Metro

65 schools unfit for Monday restart

As many as 40,000 students at 65 public schools that are unusable because of severe damage from Hurricane Sandy will not resume classes Monday as planned, city officials said yesterday.

Instead, those students will be rerouted to school buildings left unscathed by the storm — but not until Wednesday.

School officials said the delay is necessary because of significant challenges posed by the situation — including the need to create new routes for a host of yellow buses and to figure out how to share space in buildings that are suddenly serving multiple schools.

Schools are not in session Tuesday because many serve as polling sites for the election.

“Wednesday, I do expect challenges.

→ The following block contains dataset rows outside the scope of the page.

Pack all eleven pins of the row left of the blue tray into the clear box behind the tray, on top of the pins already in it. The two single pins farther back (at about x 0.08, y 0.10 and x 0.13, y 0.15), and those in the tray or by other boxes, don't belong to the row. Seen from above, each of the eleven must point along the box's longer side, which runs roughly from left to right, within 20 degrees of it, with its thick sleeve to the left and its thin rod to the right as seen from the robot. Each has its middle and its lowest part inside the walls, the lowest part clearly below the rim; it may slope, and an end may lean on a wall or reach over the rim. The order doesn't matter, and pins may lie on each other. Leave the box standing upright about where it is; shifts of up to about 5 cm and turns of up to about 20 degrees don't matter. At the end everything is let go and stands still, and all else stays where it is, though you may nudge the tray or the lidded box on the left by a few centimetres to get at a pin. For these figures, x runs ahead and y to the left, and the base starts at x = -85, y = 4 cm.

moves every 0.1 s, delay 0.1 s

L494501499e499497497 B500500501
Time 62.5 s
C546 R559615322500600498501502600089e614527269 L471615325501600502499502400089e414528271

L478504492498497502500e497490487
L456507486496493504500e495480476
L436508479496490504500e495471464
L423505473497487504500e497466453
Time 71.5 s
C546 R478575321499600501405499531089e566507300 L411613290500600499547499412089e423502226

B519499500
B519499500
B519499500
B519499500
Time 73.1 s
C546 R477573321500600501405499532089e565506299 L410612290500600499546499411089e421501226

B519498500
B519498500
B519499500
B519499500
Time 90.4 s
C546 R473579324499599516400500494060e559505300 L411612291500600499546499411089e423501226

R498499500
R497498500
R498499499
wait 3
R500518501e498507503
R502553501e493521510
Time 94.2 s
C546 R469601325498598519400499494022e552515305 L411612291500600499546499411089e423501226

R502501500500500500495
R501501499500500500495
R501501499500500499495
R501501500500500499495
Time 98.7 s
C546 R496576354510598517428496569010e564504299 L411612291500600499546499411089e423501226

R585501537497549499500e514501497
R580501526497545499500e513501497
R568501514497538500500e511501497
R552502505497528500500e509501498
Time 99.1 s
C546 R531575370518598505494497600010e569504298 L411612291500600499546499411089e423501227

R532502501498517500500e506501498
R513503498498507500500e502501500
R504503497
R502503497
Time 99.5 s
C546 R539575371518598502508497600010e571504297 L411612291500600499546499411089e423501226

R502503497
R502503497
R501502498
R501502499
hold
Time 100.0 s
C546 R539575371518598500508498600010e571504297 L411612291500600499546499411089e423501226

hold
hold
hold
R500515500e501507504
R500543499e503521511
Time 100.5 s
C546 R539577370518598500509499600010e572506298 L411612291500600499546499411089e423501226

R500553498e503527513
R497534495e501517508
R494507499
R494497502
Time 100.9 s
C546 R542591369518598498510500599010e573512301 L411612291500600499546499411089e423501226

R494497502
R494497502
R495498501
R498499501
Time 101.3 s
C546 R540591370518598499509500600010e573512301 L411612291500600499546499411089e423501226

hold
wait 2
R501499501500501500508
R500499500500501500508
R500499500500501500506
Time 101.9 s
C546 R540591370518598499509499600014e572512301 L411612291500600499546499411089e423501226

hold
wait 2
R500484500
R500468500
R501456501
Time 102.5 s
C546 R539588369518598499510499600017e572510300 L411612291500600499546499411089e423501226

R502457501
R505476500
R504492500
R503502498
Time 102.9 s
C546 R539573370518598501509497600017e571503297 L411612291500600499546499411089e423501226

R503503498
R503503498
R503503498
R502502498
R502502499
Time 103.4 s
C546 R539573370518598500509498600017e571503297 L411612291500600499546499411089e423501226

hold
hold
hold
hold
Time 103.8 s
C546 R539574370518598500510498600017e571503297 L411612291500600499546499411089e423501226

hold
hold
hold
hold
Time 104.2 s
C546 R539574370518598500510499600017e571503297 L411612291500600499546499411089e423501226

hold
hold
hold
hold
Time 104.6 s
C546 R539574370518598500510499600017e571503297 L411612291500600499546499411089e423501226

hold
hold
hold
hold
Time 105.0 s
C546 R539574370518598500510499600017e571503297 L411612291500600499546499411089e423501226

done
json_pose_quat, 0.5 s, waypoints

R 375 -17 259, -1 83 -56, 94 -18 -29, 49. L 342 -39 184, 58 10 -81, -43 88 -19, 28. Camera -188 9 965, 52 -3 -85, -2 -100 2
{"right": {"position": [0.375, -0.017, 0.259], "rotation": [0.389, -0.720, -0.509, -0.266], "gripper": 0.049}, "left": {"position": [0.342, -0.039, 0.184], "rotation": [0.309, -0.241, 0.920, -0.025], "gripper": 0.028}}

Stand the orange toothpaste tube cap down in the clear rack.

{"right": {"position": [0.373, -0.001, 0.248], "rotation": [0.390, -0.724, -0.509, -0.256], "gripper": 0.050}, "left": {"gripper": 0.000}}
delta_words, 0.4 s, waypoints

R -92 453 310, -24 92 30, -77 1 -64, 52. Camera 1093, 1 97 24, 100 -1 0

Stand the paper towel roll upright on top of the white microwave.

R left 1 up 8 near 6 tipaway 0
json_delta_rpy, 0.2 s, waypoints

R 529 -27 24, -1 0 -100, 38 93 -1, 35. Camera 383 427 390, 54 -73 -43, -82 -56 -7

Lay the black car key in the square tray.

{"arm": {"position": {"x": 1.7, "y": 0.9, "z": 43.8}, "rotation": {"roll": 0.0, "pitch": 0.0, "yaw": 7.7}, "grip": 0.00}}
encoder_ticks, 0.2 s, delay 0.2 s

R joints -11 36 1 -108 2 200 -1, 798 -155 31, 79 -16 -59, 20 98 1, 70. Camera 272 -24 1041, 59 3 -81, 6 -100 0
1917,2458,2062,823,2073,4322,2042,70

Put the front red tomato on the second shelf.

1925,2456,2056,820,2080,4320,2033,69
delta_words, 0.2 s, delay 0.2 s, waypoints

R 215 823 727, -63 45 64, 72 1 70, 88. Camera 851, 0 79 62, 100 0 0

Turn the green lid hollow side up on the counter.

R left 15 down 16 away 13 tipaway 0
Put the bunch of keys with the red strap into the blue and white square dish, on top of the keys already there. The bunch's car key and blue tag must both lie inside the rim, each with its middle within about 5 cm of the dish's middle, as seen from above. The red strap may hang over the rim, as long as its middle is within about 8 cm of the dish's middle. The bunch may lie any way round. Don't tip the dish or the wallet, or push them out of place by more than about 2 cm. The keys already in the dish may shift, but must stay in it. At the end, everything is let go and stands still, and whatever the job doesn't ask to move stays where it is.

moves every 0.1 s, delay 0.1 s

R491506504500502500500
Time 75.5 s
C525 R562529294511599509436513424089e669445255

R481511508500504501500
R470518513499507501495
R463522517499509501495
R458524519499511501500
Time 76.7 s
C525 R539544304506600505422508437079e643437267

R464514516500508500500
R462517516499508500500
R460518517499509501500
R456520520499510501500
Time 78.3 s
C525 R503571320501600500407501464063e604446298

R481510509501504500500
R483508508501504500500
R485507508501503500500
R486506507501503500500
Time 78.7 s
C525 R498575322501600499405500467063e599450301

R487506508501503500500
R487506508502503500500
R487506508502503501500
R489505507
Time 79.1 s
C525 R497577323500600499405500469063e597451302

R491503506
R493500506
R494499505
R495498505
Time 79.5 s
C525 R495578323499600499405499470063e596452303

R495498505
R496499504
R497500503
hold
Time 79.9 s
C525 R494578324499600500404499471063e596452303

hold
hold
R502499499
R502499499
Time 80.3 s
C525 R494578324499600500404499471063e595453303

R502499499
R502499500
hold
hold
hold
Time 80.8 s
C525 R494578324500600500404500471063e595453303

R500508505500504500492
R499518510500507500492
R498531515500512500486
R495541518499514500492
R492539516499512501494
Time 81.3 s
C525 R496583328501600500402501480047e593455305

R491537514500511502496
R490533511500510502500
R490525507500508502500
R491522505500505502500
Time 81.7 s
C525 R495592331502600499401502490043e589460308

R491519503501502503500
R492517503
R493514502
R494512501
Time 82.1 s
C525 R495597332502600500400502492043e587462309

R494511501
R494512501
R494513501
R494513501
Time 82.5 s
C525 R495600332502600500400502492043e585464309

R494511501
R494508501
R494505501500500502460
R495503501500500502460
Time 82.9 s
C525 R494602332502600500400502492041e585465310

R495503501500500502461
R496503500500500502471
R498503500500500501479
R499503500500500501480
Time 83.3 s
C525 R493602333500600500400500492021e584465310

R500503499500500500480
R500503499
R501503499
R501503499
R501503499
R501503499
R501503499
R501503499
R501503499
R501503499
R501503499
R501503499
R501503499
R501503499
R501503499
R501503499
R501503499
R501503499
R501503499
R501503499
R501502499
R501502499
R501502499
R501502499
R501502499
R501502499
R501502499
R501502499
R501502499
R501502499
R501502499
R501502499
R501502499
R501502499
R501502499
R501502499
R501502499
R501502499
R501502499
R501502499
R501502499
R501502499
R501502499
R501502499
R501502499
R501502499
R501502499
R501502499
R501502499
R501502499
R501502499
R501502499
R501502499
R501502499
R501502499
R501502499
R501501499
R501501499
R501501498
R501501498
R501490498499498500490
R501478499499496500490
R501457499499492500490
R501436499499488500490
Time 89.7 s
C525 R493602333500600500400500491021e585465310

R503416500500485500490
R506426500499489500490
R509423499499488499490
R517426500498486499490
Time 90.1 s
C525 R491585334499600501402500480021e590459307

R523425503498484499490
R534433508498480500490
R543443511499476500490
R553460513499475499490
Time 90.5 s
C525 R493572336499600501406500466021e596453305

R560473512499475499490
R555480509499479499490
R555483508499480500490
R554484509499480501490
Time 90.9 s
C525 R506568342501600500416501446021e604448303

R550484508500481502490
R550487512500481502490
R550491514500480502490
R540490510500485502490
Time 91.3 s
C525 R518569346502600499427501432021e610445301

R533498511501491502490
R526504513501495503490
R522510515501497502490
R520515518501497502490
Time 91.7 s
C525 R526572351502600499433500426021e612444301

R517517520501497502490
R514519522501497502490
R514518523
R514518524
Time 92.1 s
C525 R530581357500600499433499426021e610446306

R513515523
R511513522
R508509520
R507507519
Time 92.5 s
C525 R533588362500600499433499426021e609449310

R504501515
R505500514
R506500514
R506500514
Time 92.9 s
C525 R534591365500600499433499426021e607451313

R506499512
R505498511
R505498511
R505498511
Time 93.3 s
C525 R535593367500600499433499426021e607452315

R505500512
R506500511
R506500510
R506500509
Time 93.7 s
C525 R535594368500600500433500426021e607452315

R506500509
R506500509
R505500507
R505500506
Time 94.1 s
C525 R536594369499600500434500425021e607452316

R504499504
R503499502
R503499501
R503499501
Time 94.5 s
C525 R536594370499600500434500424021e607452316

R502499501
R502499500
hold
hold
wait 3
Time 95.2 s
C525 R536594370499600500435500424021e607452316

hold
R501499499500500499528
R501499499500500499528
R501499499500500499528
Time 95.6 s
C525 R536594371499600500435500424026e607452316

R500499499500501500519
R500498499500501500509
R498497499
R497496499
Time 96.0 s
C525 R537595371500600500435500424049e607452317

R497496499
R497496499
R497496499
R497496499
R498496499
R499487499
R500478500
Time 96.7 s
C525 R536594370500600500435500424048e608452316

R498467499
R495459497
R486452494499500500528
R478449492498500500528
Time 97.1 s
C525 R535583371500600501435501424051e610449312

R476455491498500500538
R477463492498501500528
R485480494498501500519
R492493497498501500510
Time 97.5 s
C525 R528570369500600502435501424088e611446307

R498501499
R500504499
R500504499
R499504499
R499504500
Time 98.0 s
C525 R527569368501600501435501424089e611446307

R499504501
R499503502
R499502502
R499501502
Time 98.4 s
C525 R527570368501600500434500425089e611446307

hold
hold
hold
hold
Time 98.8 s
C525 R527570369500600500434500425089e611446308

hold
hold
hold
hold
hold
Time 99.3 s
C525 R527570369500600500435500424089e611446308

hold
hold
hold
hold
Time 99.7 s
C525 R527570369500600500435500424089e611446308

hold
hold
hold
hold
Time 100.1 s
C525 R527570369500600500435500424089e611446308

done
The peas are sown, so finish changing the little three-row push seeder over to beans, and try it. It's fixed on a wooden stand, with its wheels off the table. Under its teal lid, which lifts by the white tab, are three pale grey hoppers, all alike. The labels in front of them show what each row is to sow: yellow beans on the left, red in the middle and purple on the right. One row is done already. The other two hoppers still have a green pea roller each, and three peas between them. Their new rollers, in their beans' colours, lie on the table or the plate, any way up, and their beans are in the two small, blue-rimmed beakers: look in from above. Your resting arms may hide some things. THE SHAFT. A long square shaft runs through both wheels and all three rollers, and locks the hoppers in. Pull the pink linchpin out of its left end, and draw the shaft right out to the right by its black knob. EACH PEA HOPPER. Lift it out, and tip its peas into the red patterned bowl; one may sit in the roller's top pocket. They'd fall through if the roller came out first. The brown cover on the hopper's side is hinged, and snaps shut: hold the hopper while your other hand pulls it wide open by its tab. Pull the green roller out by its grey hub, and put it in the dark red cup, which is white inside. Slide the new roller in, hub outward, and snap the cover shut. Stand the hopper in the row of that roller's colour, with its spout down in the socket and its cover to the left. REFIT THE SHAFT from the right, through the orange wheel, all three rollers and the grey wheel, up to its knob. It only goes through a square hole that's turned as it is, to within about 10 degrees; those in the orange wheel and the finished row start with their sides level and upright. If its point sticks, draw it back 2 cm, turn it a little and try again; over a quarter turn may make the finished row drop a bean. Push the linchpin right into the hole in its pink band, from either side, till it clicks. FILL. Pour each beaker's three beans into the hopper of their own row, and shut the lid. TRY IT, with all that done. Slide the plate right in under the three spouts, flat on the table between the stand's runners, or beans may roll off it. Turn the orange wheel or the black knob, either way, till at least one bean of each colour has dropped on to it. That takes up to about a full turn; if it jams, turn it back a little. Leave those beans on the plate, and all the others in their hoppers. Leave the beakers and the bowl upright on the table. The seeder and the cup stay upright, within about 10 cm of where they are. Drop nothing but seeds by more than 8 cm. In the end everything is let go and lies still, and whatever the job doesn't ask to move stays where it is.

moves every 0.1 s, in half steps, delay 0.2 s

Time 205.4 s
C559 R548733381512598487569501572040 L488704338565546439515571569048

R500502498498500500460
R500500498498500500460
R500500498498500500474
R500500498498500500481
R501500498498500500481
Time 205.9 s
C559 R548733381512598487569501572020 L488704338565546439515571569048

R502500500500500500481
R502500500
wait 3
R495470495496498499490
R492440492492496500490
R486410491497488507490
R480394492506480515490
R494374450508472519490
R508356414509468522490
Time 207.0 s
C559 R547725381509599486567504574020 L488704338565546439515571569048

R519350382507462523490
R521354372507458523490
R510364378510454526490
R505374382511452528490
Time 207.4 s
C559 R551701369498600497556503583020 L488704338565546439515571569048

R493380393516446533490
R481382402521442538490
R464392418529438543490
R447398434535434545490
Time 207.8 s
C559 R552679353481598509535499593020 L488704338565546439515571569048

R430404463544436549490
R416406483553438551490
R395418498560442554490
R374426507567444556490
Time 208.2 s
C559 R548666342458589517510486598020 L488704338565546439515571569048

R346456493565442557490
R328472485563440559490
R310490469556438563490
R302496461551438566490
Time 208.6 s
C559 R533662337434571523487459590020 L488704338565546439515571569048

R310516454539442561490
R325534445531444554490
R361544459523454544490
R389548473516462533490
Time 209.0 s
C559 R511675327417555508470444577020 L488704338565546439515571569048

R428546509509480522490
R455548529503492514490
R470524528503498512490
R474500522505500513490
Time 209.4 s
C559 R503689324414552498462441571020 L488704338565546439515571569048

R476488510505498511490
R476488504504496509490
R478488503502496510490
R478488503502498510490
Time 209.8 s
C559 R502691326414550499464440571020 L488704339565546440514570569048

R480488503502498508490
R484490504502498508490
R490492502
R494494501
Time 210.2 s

I mean, that’s seriously going to be a challenging day,” said Schools Chancellor Dennis Walcott. “Those challenges will [be] lessening over a period of time.”

The remainder of the city’s 1 million public school kids will come back to school Monday, following an entire week off.

This includes students at eight large high schools that have been and will continue serving as evacuation centers from the storm — although city officials said they’d keep track of concerns about safety and cleanliness in those buildings.

At one of the eight sites, Graphic Communication Arts HS in Manhattan’s Hell’s Kitchen, residents broke toilets by stuffing clothes down them and left human feces under a cafeteria table.

On Staten Island, Tottenville HS is being used as both a methadone clinic and an animal hospital, according to a source.

“There’s no way this building can be ready for students by Monday,” United Federation of Teachers representative Alice O’Neil said after touring Graphic Communications Arts HS. “It’s not sanitary.”